- Screenshot from Taotao

タオタオ絵本館

Shunmao Monogatari Taotao シュンマオ物語 タオタオ
- Directed by: Yoji Yamada
- Studio: Shochiku Shun Mao Production Committee Tianjin City Craft Art Design Institute
- Released: December 26, 1981
- Runtime: 90 minutes
- Directed by: Shuichi Nakahara Tatsuo Shimamura
- Studio: Shun Mao Tsuchida Production
- Original network: TV Osaka
- Original run: October 7, 1983 – April 9, 1985
- Episodes: 52

= Taotao (TV series) =

Japanese anime television series

 is a Japanese animated series that aired for a total of 52 episodes on TV Osaka. The first series aired from October 7, 1983 through March 30, 1984. A second series with the same title was aired from October 9, 1984 through April 9, 1985.

Prior to the TV series, a feature-length animated film was released on December 26, 1981. It is not specified if the series was intended to be connected with the film and, if so, if the series takes place before the film or after it (e.g. in another realm). Both the film and the TV series were produced as a co-production between China, Japan and Germany, and directed by Shuichi Nakahara and Tatsuo Shimamura.

==Plot==
The series is about the eponymous Taotao, an anthropomorphic panda cub. In the stories, Taotao goes on adventures with his animal friends and listens to the stories of his mother.

==Music==
The theme song of the series was composed by the Czech composer Karel Svoboda.

==International broadcast==
Taotao has been shown in Finnish on the Yleisradio channels, where it was narrated by Inkeri Wallenius, and in Austria in German by ORF.

The series was also broadcast in Israel where it was dubbed into Hebrew. The theme song for the Hebrew dub was sung by Ilanit. In Greece, the series was broadcast in the 1980s on ERT1. In the late 1980s, it was broadcast in Afrikaans in South Africa. It was also broadcast in the early 1990s multiple times as تاو' تاو' in the Arab world.

The series was also broadcast in Albania in the late 1980s and early 1990s. Meanwhile, Albania's communist prime minister Adil Çarçani was informally referred to as Tao Tao by Albanian dissidents during the protests leading to the fall of communism in Albania.

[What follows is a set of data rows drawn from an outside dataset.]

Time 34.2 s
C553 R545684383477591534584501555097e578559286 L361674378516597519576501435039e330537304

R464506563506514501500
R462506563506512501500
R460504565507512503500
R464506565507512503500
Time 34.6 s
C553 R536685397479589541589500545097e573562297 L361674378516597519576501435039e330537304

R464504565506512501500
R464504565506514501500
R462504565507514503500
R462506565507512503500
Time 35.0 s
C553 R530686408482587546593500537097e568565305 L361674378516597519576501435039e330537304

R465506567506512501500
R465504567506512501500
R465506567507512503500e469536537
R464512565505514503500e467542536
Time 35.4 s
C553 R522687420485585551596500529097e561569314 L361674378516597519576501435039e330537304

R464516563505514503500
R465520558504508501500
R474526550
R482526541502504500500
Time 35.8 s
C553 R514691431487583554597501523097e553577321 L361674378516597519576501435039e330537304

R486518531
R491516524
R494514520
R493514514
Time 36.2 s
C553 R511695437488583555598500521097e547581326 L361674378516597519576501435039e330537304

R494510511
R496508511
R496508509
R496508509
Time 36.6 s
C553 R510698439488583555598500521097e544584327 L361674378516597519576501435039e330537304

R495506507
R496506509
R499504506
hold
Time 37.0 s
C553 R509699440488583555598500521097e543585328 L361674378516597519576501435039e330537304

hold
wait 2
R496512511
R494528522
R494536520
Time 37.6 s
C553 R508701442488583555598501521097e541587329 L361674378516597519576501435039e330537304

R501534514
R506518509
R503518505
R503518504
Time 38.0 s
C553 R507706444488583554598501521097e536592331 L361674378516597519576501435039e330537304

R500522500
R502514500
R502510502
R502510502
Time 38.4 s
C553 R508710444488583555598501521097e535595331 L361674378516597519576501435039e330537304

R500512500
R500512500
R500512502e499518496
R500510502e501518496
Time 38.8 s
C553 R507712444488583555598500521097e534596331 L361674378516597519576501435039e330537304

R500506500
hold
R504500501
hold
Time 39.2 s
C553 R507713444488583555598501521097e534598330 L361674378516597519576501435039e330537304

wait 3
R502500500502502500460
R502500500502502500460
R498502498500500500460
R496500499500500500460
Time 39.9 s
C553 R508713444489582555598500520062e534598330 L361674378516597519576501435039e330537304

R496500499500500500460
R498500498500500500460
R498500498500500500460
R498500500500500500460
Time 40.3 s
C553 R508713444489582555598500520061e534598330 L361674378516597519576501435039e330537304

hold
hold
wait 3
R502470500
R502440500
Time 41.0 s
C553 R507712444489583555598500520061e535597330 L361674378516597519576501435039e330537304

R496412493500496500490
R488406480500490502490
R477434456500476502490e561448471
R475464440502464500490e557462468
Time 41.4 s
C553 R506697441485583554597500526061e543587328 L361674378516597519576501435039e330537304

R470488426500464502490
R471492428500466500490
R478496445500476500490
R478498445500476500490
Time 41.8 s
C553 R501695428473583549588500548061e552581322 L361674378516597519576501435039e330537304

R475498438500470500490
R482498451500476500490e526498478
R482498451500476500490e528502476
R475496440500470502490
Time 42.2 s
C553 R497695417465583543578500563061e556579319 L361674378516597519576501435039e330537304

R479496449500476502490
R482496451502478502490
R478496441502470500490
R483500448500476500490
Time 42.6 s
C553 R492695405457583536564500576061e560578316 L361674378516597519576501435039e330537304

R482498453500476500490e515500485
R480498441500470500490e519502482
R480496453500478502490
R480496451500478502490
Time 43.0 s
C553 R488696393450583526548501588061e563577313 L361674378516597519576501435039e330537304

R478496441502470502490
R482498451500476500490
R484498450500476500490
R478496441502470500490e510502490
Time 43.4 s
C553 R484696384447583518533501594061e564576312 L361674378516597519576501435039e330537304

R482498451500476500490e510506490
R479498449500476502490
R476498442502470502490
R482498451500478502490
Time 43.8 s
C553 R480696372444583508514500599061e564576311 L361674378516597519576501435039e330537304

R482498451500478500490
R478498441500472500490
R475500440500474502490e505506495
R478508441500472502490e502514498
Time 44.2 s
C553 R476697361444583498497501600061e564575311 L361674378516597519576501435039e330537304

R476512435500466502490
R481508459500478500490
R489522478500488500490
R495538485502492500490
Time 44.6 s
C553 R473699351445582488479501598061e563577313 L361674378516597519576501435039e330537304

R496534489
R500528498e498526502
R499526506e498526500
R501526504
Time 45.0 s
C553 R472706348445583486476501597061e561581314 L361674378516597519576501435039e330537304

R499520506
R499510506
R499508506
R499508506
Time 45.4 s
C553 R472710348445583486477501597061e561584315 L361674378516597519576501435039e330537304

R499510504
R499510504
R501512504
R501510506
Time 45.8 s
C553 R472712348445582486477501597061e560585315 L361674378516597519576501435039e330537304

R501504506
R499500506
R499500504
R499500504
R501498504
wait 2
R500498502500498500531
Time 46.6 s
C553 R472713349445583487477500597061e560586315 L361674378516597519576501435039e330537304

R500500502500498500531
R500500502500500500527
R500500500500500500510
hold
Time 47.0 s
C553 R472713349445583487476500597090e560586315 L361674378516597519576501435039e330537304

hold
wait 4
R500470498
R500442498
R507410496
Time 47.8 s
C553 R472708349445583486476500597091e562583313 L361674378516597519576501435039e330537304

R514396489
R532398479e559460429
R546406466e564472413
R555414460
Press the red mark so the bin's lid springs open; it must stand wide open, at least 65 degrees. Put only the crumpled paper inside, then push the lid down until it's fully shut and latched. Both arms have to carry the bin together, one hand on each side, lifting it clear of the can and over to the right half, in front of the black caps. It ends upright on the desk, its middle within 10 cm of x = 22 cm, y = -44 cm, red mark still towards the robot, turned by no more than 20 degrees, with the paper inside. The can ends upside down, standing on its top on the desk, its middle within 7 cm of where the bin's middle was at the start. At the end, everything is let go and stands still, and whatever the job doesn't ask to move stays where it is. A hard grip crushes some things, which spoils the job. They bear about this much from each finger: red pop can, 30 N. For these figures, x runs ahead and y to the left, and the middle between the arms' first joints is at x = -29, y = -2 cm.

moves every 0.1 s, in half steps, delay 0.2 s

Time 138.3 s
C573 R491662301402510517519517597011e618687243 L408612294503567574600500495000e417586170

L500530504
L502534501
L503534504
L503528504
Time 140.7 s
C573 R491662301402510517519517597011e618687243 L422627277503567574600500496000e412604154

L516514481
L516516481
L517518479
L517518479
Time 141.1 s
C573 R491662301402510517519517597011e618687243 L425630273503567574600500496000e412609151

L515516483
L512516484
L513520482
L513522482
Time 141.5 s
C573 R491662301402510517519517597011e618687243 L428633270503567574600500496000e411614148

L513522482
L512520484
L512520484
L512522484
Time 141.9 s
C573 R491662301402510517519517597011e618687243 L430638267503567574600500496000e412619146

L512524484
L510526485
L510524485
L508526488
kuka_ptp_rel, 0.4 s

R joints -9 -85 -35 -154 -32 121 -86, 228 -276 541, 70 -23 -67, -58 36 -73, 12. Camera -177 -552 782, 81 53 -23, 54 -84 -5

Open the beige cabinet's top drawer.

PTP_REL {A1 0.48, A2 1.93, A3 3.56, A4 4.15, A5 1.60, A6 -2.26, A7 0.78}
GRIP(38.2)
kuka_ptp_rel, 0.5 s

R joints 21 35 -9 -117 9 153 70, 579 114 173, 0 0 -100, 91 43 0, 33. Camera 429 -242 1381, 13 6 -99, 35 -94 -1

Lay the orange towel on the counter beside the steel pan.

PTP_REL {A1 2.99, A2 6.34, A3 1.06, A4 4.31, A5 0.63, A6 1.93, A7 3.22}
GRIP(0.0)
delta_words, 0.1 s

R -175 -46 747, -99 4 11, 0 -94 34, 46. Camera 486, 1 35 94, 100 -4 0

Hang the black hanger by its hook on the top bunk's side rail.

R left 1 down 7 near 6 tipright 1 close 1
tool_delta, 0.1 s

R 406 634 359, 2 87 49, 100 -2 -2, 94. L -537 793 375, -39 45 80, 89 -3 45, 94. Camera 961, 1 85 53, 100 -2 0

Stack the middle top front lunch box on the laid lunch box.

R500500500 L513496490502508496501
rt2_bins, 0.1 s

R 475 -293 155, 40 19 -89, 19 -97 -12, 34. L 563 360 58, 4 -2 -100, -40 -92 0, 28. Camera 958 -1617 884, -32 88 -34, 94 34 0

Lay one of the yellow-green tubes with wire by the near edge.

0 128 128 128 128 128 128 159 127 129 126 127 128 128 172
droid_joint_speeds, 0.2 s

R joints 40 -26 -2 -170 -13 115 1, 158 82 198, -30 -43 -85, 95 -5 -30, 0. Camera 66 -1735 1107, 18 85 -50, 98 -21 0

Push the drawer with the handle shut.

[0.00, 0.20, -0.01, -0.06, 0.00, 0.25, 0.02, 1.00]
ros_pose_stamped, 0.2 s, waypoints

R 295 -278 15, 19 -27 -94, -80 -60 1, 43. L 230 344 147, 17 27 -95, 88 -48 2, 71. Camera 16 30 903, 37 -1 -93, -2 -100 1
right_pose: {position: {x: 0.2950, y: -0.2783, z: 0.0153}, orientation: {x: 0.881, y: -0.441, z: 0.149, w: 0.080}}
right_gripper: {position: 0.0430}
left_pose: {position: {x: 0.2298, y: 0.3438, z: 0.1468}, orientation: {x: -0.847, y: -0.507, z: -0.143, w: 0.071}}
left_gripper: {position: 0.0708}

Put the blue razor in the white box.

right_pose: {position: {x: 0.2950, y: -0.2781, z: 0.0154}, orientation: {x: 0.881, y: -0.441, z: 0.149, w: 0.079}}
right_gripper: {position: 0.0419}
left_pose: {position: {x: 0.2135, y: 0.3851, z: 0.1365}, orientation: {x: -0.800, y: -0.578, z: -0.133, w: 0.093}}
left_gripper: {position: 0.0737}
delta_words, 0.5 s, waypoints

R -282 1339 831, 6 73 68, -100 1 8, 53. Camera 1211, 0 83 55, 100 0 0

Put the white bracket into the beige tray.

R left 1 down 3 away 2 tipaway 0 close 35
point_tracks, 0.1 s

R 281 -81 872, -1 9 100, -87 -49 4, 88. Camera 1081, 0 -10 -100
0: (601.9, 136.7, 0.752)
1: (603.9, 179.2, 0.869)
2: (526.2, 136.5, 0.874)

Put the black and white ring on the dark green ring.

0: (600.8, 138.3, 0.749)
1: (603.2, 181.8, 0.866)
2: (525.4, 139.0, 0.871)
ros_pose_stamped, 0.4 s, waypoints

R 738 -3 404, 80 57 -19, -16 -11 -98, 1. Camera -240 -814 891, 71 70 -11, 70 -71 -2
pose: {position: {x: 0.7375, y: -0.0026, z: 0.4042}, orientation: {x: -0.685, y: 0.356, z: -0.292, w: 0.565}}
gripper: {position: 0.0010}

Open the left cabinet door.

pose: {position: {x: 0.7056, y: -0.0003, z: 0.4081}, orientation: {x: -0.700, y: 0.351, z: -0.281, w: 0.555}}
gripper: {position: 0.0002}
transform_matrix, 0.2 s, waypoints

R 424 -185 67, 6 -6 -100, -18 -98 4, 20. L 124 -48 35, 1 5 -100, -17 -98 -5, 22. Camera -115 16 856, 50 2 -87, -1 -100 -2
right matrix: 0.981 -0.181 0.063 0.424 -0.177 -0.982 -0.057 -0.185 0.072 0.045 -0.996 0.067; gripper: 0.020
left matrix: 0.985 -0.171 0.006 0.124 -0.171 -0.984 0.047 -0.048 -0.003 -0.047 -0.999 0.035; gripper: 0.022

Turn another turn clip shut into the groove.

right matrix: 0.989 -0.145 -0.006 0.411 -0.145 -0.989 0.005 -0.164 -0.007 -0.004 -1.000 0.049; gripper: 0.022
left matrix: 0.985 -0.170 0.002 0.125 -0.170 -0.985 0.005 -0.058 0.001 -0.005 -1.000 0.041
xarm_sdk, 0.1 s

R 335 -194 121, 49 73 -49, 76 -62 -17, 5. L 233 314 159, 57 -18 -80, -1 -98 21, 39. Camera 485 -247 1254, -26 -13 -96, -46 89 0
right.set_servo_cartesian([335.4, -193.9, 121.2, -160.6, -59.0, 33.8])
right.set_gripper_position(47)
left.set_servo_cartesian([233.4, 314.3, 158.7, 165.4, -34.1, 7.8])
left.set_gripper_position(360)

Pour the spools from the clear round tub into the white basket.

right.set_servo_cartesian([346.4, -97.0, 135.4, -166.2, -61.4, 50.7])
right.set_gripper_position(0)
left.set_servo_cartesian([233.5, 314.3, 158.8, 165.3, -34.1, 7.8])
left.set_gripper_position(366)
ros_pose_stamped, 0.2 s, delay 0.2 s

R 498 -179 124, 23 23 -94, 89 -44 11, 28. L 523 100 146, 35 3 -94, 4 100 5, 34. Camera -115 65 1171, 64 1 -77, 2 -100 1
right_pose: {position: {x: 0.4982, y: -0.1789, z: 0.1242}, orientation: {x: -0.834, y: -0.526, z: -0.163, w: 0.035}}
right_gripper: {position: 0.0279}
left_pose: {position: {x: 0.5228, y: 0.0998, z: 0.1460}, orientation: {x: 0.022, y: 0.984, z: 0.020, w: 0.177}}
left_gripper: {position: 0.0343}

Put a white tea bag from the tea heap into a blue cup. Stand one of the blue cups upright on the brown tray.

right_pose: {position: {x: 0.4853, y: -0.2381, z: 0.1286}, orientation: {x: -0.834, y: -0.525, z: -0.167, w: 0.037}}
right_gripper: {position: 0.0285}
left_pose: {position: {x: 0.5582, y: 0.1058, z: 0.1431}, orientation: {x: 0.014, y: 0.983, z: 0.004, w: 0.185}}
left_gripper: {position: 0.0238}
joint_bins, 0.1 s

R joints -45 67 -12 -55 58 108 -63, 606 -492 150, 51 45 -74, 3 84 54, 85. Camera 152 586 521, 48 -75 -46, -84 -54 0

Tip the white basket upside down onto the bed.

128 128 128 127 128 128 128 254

The series has been broadcast in French Canada on Télévision de Radio-Canada, where it was dubbed into Quebec French, and in France, it aired from 1987 on FR3. The series also aired on Portuguese TV in 1987. In Serbia, the film was released on DVD in 2007 through City Records and Dexin Film. The Serbian dub was released by Studio Mirijus.

In 1992, as part of a collaboration with CFI in France, Vietnam Television broadcast the series in Vietnamese as part of their children's program Những bông hoa nhỏ.

==DVDs==
- Taotao 1–4
  - Story about a crow who wanted to look like a woodpecker
  - Story about a rabbit who beat a lion
  - Story about a self-righteous snake
  - Story about three puffy frog sisters
- Taotao 5–8
  - Story about a crocodile king and his sick wife
  - Story about a rabbit who started a big rumour
  - Story about a white camel
  - Story about a careful bat
- Taotao 9–12
  - Story about a vain vulture
  - Story about a birds' moving day
  - Story about a small fish's adventure
  - Story about a fairies' wedding party
- Taotao 13–16
  - Story about unusual friends
  - Story about a difficult problem that troubled a mouse
  - Story about a selfish weather vane
  - Story about a discontent butterfly
- Taotao 17–21
  - Story about three little pigs
  - Story about a zebra
  - Story about a rainbow bird
  - Story about a small dog and a big bone
  - Story about a babbling turtle
- Taotao 22–26
  - Story about an ugly duckling
  - Story about an owl and the north wind
  - Story about a cat in boots
  - Story about the gift of a fish
  - Story about some missing fairies

==In popular culture==
The Finnish band Guava published the Taotao theme song as a single in 2003.